Build out content that addresses your category from every angle a buyer might explore: use cases by company size, feature comparisons with named alternatives, integration guides for popular tools in your stack, implementation timelines, and pricing context.
Each of these pages creates an additional surface for AI systems to discover and extract information about your product.
This is where your SEO strategy and AI visibility strategy overlap most directly. The same comprehensive content that helps you rank for long-tail search queries also builds the topical authority that AI models evaluate when deciding whether to recommend you.
The difference is that for AI, the content needs to be self-contained and entity-clear at the paragraph level, not just optimised for a target keyword.
don’t neglect comparison and alternatives pages. When a user asks an AI engine “what are the best alternatives to X?” the models look for content that explicitly addresses that question. If you have a well-structured page comparing your product to key competitors, you dramatically increase your chances of appearing in those responses.

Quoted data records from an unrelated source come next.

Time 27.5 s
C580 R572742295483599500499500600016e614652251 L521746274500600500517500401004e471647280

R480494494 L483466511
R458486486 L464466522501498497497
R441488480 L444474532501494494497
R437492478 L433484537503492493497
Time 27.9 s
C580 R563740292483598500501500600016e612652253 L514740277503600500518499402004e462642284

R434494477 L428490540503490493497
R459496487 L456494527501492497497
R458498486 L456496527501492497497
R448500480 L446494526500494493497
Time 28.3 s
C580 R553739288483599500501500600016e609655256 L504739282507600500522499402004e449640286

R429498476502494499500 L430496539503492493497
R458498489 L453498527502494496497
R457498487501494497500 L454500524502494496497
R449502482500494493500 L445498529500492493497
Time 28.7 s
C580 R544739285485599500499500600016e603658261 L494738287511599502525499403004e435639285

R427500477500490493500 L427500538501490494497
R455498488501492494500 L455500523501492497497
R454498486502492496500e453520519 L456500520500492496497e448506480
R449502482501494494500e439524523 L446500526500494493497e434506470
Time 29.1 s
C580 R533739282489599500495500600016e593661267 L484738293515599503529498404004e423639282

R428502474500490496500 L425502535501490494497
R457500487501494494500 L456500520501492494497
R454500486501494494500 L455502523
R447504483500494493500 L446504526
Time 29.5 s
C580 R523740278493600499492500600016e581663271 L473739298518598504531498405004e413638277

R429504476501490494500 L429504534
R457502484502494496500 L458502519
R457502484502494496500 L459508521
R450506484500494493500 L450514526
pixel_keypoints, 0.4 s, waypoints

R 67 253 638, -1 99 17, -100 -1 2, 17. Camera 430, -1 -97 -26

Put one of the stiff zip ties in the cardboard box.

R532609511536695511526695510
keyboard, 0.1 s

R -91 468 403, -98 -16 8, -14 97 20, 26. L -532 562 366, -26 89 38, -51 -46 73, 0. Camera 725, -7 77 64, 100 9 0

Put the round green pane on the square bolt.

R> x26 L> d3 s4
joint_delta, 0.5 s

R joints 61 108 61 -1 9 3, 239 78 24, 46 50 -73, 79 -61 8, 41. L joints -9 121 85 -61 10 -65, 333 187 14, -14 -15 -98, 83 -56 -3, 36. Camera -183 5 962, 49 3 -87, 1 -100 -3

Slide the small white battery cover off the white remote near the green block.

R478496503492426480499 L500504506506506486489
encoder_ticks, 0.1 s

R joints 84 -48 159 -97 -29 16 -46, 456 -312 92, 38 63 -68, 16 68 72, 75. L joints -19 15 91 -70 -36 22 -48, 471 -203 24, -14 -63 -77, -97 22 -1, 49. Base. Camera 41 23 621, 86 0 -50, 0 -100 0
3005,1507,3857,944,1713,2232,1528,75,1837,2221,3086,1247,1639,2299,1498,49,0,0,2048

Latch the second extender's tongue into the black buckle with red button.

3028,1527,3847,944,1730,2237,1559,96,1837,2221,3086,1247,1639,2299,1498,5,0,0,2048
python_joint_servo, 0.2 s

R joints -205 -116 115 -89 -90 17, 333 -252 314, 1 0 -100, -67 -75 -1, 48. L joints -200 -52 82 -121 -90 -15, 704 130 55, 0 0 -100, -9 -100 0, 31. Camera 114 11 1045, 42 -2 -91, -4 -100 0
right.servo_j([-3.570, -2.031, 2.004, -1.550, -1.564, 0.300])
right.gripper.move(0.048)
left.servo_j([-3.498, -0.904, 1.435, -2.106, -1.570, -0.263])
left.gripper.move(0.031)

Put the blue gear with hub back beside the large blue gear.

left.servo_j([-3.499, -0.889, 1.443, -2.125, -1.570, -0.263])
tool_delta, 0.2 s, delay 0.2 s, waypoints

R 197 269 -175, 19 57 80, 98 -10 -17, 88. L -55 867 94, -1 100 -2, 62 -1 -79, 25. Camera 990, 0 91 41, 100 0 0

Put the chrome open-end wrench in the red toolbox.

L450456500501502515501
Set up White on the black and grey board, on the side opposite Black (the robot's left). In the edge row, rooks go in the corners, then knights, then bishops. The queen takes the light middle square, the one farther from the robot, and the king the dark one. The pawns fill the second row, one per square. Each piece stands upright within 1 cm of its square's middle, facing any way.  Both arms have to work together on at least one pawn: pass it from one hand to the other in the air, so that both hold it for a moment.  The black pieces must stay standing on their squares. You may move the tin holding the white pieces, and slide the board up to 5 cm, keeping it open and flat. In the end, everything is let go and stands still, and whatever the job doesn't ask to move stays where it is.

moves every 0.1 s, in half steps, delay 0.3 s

Step 5: Maintain explicit category and use-case positioning
Every piece of public-facing content – your website, your guest posts, your directory listings, your social profiles – should clearly and repeatedly state what your product is, what category it belongs to, and what specific problems it solves.
Our research found that well-known products disappeared from AI recommendations when their positioning didn’t clearly match the intent of the prompt.
Use the exact language your buyers use. If your customers search for “sales engagement platform,” don’t describe yourself only as a “revenue acceleration solution.”
Run your audit prompts to see what language AI engines use when describing your category, and mirror that language across your content. The same should be done with all your external sources as well.
Review your positioning quarterly as part of your AI visibility audit. Categories evolve, buyer language shifts, and new use cases emerge – now faster than ever. The startups that maintain tight alignment between their positioning and the way buyers actually ask questions will hold their AI visibility advantage over time.
What small and new brands should do differently
If you’re a new startup with limited resources and no existing editorial footprint, the five steps above still apply – but the sequencing and emphasis should shift.
Start with entity clarity. Before you pursue any external coverage, make sure your own site unambiguously communicates what you’re.
If budget is an issue, it’s absolutely crucial to find a (sub)niche with a low editorial tax. Focus on niche specificity rather than broad category coverage.
Continue reading: What is the editorial tax (and what does it mean for GEO)?
A new brand trying to appear in AI answers for “best CRM software” will struggle against entrenched competitors with years of editorial presence. But a new brand positioning itself for a specific sub-niche – “best CRM for independent insurance agencies,” for example – has a realistic path.
AI systems respond well to specificity because it reduces ambiguity. If you’re the only product consistently described in relation to a narrow use case across a handful of sources, you have a genuine chance of appearing in AI recommendations for that query.
Build your editorial presence methodically. Prioritise getting included in niche-specific directories, industry publications, and vertical review sites before pursuing broad-market listicles. The editorial tax in broad categories is steep for new entrants. In narrow verticals, a few well-placed mentions can be enough.
Continue reading: 5 Steps to Build External Validation for AI Recommendations
Finally, invest in original research or proprietary data early. According to Yotpo, content with unique statistics or original research functions as a kind of “citation worthiness” signal in the zero-click economy.
For a new brand, publishing a credible industry survey or data report can create the kind of citable asset that earns mentions from other publications – accelerating your editorial presence and AI visibility simultaneously.